LEM introduces the CDSR, a new sensor for measuring current leakage based on its Fluxgate open-loop technology.
The CDSR is innovative, extremely compact and safe, allowing manufacturers to optimise the design of their charger electronics
With a worldwide total in 2019 of only 7.3 million electric vehicle charging points, 6.5 million of which are private, the lack of anextensive charging infrastructure is clearly a key obstacle to the growth of the global electric vehicle market.
To support the massive uptake of electric vehicles, driven by ambitious policies to phase out sales of ICE (internal combustion engine) vehicles, the current charging infrastructure needs to be increased thirteen-fold.
Given this expected high demand, charger manufacturers need to develop competitive, cost-effective solutions that can be industrialised in high volumes.
As well as being easy for the end user to install, they must also meet many standard criteria, both for safety and for product robustness.
Since 2016, IEC standards and more specifically IEC 62955 / IEC 62752, require the detection of a Direct Leakage current at 6 mA DC to prevent the domestic Residual Current Device (RCD) Type A from being ineffective.
This effect, called 'the blinding effect', occurs when an insulation fault develops on an EV.

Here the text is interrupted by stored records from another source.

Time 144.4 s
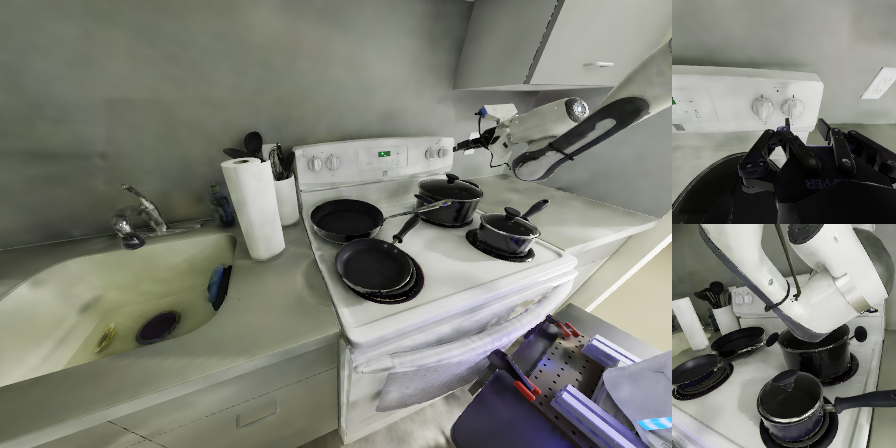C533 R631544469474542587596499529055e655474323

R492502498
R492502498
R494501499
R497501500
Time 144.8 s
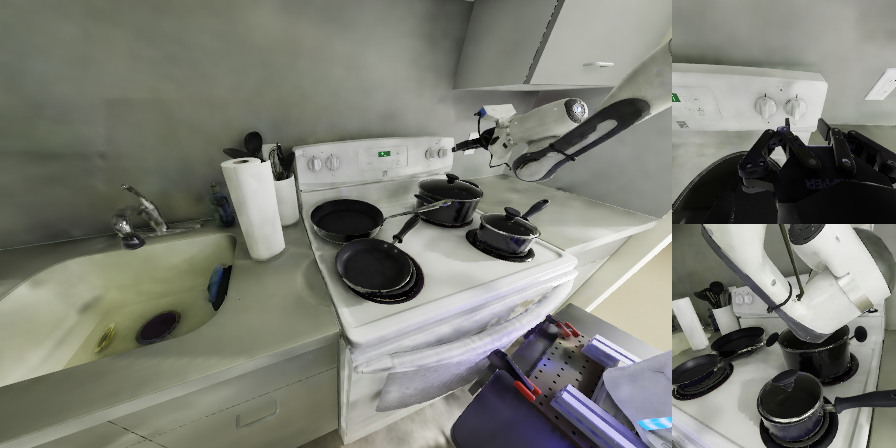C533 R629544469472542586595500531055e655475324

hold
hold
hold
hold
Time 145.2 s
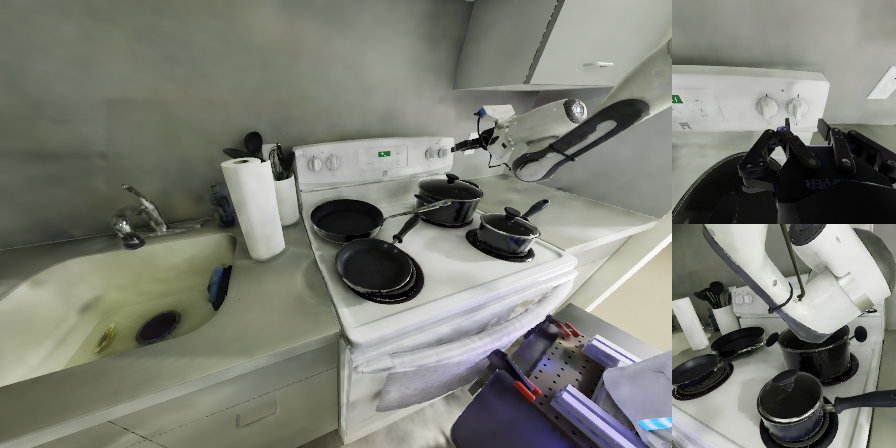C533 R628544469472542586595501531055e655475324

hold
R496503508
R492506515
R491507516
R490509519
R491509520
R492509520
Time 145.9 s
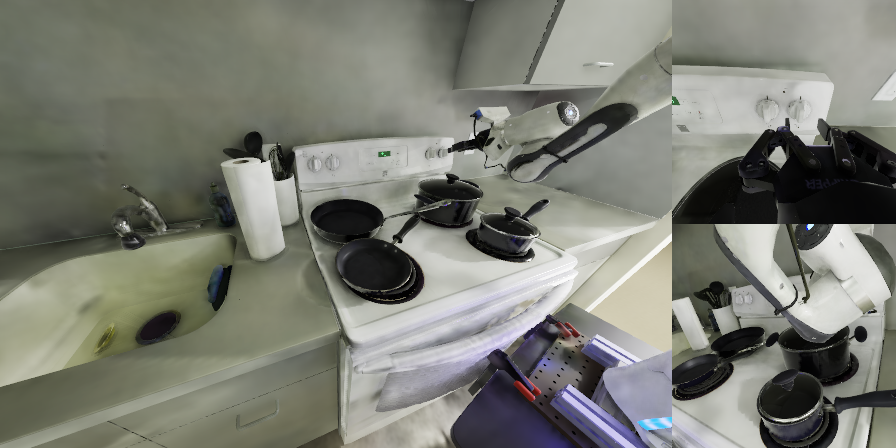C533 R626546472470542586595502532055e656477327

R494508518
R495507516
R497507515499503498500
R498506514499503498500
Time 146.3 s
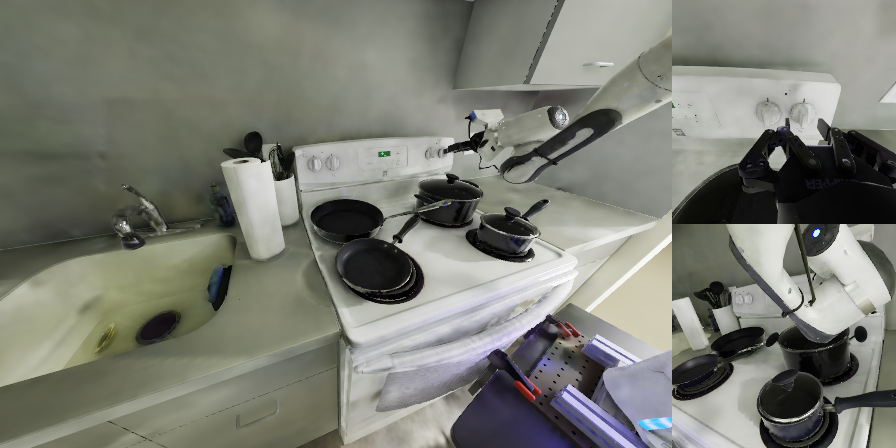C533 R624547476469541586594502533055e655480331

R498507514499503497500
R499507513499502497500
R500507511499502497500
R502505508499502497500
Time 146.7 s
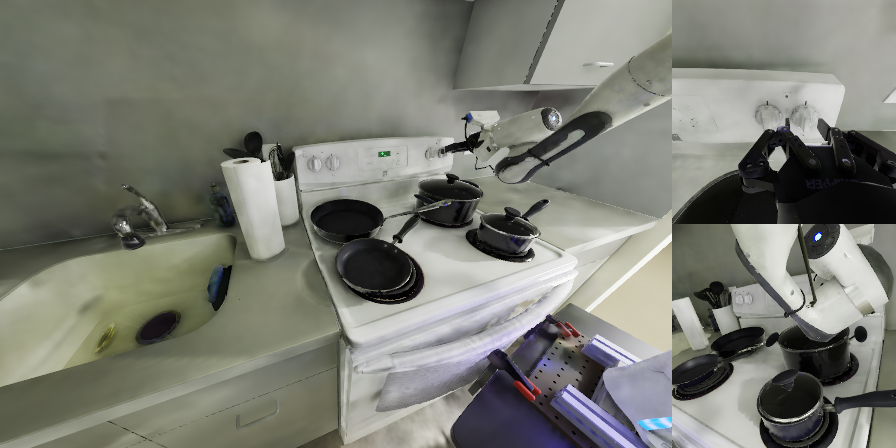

TheEV architecture integrates a battery pack, powered by direct current (DC), which is able to generate a leakage current that can in turn disable a domestic RCD.
To protect the RCD and avoid the need to install a type B RCD in the electrical panel of domestic EV owners, EV chargers include a device to detect DC leakage current. This detection is the role of the RCD.
The CDSR has been developed to meet the market demand for both a residential and commercial charging station, offering a version for single phase architecture and another for three phase topology.
With a maximum current per phase of 32A rms, the CDSR can be integrated into AV chargers from 3.7 kW to 22 kW.
Following the trend towardsdigital electronics, the CDSR provides not only an analogue communication output, but also an SPI (Serial Peripheral Interface), thus enabling simple hardware interfacing.
The CDSR operates from a +3.3 VDC supply and has a typical current consumption of only 50 mA when measuring 150mA as the maximum primary residual current.
The proportional behaviour of the CDSR ensures that it can resist power supply drift while maintaining a stable output measurement.
Extremely robust, the CDSR can work inside any EV charger. It has an operating temperature range of -40°C to +85°C, can withstand acceleration forces of up to 10G while maintaining rated performance, and has a very high level of insulation between the primary and measuring circuits due to increased creepage and clearance distances (13.2 mm).
Designed to ensure a high level of safety, the CDSR provides a predefined detection output signal with a reaction time of less than 200μs.
Combined with an independent test winding, charger manufacturers can test the performance of the sensor in real time to ensure maximum safety.
CDSR is an essential component of the electrification world, making the charging infrastructure of the future more accessible, safer and more reliable.